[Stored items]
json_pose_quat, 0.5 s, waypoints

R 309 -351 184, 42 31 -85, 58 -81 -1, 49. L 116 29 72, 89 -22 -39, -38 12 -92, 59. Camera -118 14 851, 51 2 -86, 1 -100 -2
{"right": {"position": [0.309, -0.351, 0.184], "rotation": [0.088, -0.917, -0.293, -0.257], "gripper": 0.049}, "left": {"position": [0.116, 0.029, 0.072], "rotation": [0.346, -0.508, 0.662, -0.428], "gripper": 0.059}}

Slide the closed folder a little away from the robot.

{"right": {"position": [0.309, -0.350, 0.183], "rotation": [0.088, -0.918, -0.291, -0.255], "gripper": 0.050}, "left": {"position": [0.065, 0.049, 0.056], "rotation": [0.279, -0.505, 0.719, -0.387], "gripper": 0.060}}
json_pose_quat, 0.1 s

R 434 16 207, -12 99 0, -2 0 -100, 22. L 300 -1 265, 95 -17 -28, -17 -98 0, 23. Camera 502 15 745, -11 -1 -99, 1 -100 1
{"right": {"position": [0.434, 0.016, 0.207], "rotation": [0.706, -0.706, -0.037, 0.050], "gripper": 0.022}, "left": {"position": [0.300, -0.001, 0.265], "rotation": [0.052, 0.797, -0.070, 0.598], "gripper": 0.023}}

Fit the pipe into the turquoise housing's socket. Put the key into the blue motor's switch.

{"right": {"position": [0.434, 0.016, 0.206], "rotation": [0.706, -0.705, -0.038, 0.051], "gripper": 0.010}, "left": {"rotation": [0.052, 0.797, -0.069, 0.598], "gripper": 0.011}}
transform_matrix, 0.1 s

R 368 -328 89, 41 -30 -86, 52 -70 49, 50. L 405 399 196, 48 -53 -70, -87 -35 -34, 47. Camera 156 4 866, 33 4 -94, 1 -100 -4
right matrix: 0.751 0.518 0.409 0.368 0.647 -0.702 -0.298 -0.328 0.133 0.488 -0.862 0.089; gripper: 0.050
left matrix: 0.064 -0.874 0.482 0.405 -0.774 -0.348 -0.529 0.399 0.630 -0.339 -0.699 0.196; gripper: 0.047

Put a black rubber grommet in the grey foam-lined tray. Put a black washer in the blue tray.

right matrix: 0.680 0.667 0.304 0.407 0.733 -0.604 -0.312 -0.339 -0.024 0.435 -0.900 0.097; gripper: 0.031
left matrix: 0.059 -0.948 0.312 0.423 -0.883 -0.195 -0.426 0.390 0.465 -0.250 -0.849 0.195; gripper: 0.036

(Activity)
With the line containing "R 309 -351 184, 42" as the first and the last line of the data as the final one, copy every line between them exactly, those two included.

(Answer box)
R 309 -351 184, 42 31 -85, 58 -81 -1, 49. L 116 29 72, 89 -22 -39, -38 12 -92, 59. Camera -118 14 851, 51 2 -86, 1 -100 -2
{"right": {"position": [0.309, -0.351, 0.184], "rotation": [0.088, -0.917, -0.293, -0.257], "gripper": 0.049}, "left": {"position": [0.116, 0.029, 0.072], "rotation": [0.346, -0.508, 0.662, -0.428], "gripper": 0.059}}

Slide the closed folder a little away from the robot.

{"right": {"position": [0.309, -0.350, 0.183], "rotation": [0.088, -0.918, -0.291, -0.255], "gripper": 0.050}, "left": {"position": [0.065, 0.049, 0.056], "rotation": [0.279, -0.505, 0.719, -0.387], "gripper": 0.060}}
json_pose_quat, 0.1 s

R 434 16 207, -12 99 0, -2 0 -100, 22. L 300 -1 265, 95 -17 -28, -17 -98 0, 23. Camera 502 15 745, -11 -1 -99, 1 -100 1
{"right": {"position": [0.434, 0.016, 0.207], "rotation": [0.706, -0.706, -0.037, 0.050], "gripper": 0.022}, "left": {"position": [0.300, -0.001, 0.265], "rotation": [0.052, 0.797, -0.070, 0.598], "gripper": 0.023}}

Fit the pipe into the turquoise housing's socket. Put the key into the blue motor's switch.

{"right": {"position": [0.434, 0.016, 0.206], "rotation": [0.706, -0.705, -0.038, 0.051], "gripper": 0.010}, "left": {"rotation": [0.052, 0.797, -0.069, 0.598], "gripper": 0.011}}
transform_matrix, 0.1 s

R 368 -328 89, 41 -30 -86, 52 -70 49, 50. L 405 399 196, 48 -53 -70, -87 -35 -34, 47. Camera 156 4 866, 33 4 -94, 1 -100 -4
right matrix: 0.751 0.518 0.409 0.368 0.647 -0.702 -0.298 -0.328 0.133 0.488 -0.862 0.089; gripper: 0.050
left matrix: 0.064 -0.874 0.482 0.405 -0.774 -0.348 -0.529 0.399 0.630 -0.339 -0.699 0.196; gripper: 0.047

Put a black rubber grommet in the grey foam-lined tray. Put a black washer in the blue tray.

right matrix: 0.680 0.667 0.304 0.407 0.733 -0.604 -0.312 -0.339 -0.024 0.435 -0.900 0.097; gripper: 0.031
left matrix: 0.059 -0.948 0.312 0.423 -0.883 -0.195 -0.426 0.390 0.465 -0.250 -0.849 0.195; gripper: 0.036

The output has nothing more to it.